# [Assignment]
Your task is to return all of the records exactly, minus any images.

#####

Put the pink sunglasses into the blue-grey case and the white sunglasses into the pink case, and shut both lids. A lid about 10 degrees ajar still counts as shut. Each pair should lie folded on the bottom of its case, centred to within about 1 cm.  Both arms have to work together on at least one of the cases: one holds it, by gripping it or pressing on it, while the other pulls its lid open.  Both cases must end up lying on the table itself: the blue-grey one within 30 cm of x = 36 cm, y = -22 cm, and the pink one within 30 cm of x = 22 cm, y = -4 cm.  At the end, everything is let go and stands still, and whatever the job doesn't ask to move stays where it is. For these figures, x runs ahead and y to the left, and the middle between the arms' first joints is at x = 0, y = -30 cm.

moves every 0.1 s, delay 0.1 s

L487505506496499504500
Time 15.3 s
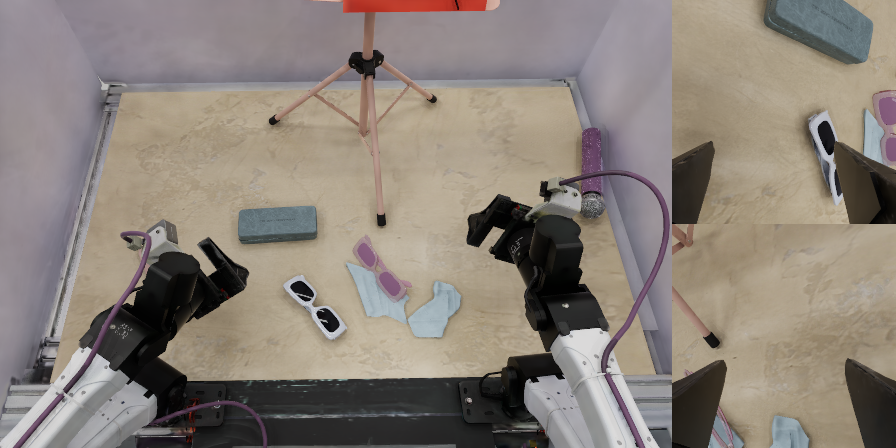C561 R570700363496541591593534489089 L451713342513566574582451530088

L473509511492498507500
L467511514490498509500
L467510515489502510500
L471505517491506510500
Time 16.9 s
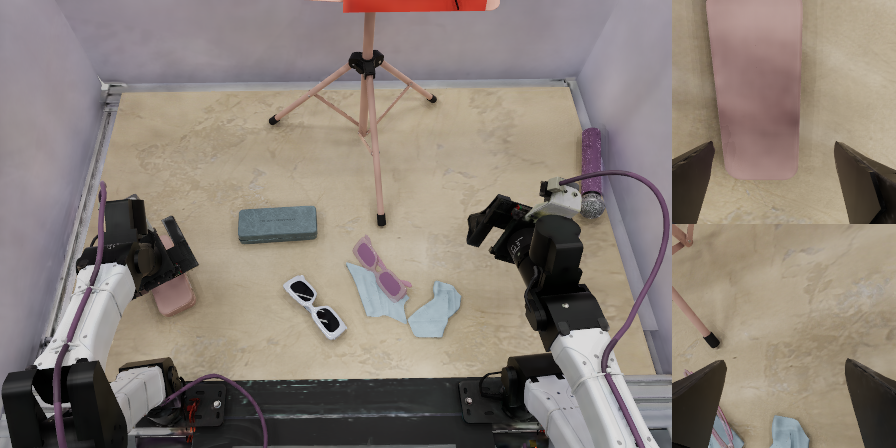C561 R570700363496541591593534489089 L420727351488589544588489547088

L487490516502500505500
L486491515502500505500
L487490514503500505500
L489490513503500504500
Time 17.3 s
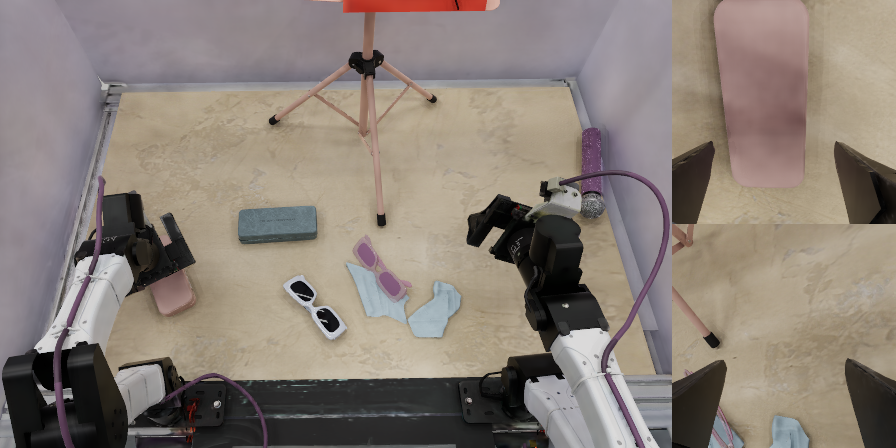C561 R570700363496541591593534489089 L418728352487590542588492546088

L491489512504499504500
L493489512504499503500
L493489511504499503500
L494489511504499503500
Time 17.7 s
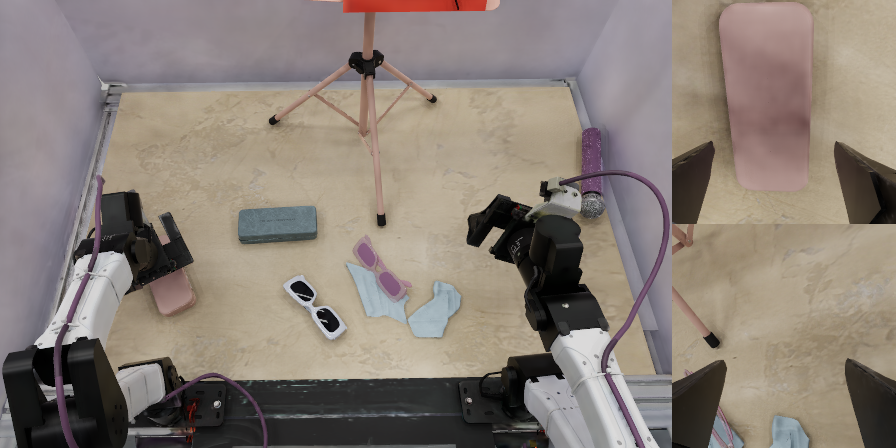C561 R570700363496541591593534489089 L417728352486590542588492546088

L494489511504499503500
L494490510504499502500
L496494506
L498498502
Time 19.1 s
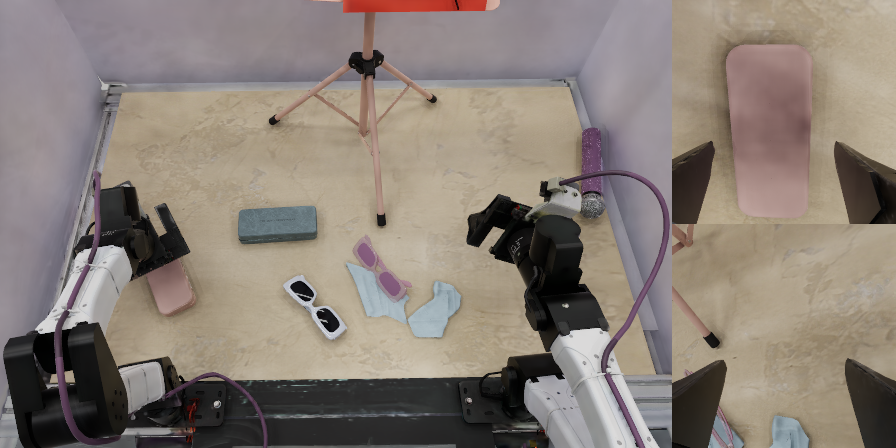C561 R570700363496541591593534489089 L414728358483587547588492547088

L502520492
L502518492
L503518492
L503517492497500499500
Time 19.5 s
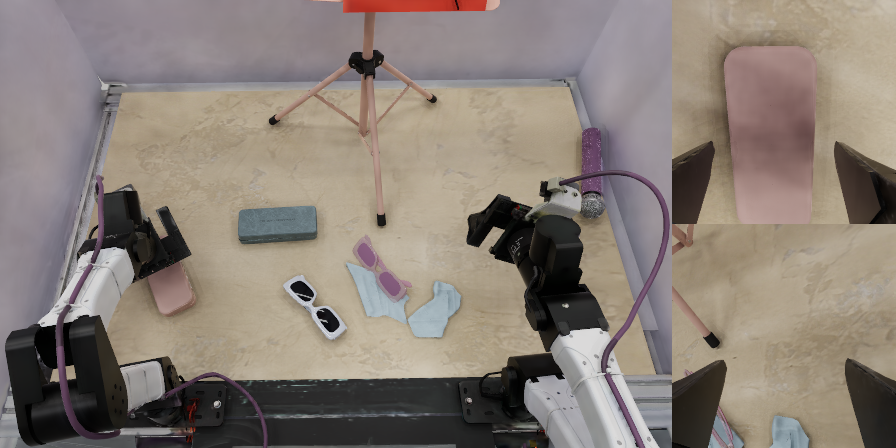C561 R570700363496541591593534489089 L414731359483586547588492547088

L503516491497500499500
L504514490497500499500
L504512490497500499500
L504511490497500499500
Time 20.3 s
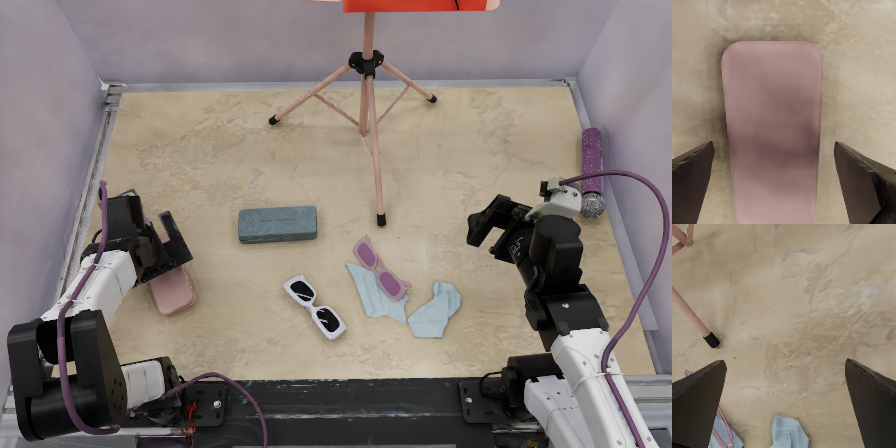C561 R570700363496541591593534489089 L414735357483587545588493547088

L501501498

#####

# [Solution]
Put the pink sunglasses into the blue-grey case and the white sunglasses into the pink case, and shut both lids. A lid about 10 degrees ajar still counts as shut. Each pair should lie folded on the bottom of its case, centred to within about 1 cm.  Both arms have to work together on at least one of the cases: one holds it, by gripping it or pressing on it, while the other pulls its lid open.  Both cases must end up lying on the table itself: the blue-grey one within 30 cm of x = 36 cm, y = -22 cm, and the pink one within 30 cm of x = 22 cm, y = -4 cm.  At the end, everything is let go and stands still, and whatever the job doesn't ask to move stays where it is. For these figures, x runs ahead and y to the left, and the middle between the arms' first joints is at x = 0, y = -30 cm.

moves every 0.1 s, delay 0.1 s

L487505506496499504500
Time 15.3 s
C561 R570700363496541591593534489089 L451713342513566574582451530088

L473509511492498507500
L467511514490498509500
L467510515489502510500
L471505517491506510500
Time 16.9 s
C561 R570700363496541591593534489089 L420727351488589544588489547088

L487490516502500505500
L486491515502500505500
L487490514503500505500
L489490513503500504500
Time 17.3 s
C561 R570700363496541591593534489089 L418728352487590542588492546088

L491489512504499504500
L493489512504499503500
L493489511504499503500
L494489511504499503500
Time 17.7 s
C561 R570700363496541591593534489089 L417728352486590542588492546088

L494489511504499503500
L494490510504499502500
L496494506
L498498502
Time 19.1 s
C561 R570700363496541591593534489089 L414728358483587547588492547088

L502520492
L502518492
L503518492
L503517492497500499500
Time 19.5 s
C561 R570700363496541591593534489089 L414731359483586547588492547088

L503516491497500499500
L504514490497500499500
L504512490497500499500
L504511490497500499500
Time 20.3 s
C561 R570700363496541591593534489089 L414735357483587545588493547088

L501501498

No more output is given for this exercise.